World J Clin Cases. Sep 16, 2014; 2(9): 409-414
Published online Sep 16, 2014. doi: 10.12998/wjcc.v2.i9.409
Review of tumoral calcinosis: A rare clinico-pathological entity
Ibrahim Fathi, Mahmoud Sakr
Ibrahim Fathi, Mahmoud Sakr, Department of Surgery, Faculty of Medicine, University of Alexandria, Raml Station, Alexandria 21500, Egypt
Author contributions: Fathi I reviewed the articles dealing with tumoral calcinosis and wrote the manuscript; Sakr M reviewed the articles dealing with tumoral calcinosis and revised the manuscript.
Correspondence to: Mahmoud Sakr, MD, PhD, FACS, Professor of Surgery, Faculty of Medicine, University of Alexandria, Shamblion st., Raml Station, Alexandria 21500, Egypt. mah_sakr@yahoo.com
Telephone: +20-10-07834993 Fax: +20-20-34841189
Received: April 10, 2014
Revised: June 8, 2014
Accepted: June 27, 2014
Published online: September 16, 2014
Processing time: 167 Days and 20 Hours
Abstract

Tumoral calcinosis (TC) has long been a controversial clinico-pathological entity. Its pathogenesis and genetic background have been gradually unravelled since its first description in 1943. According to the presence or absence of an underlying calcifying disease process, TC has been divided into primary and secondary varieties. Two subtypes of the primary variety exist; a hyper-phosphatemic type with familial basis represented by mutations in GalNAc transferase 3 gene (GALNT3), KLOTHO or Fibroblast growth factor 23 (FGF23) genes, and a normo-phosphatemic type with growing evidence of underlying familial base represented by mutation in SAMD9 gene.
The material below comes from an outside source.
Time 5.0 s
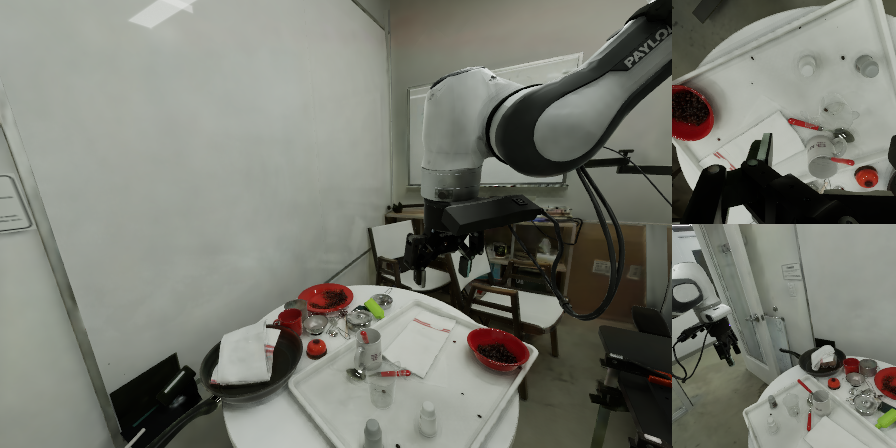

The secondary variety is mainly associated with chronic renal failure and the resulting secondary or tertiary hyperparathyroidism. Diagnosis of TC relies on typical radiographic features (on plain radiographs and computed tomography) and the biochemical profile. Magnetic resonance imaging can be done in difficult cases, and scintigraphy reflects the disease activity. Treatment is mainly surgical for the primary variety; however, a stage-oriented conservative approach using phosphate binders, phosphate restricted diets and acetazolamide should be considered before the surgical approach is pursued due to the high rate of recurrences and complications after surgical intervention. Medical treatment is the mainstay for treatment of the secondary variety, with failure warranting subtotal or total parathyroidectomy. Surgical intervention in these patients should be kept as a last resort.

Keywords: Tumoral calcinosis; Primary; Secondary; Calcification; Surgical excision; FGF23; GALNT3; KLOTHO; Phosphate binders

Core tip: This review of literature on tumoral calcinosis, describes the current understanding of the pathogenesis and classifications of this relatively rare clinico-pathological entity. It discusses the different current diagnostic modalities and treatment options.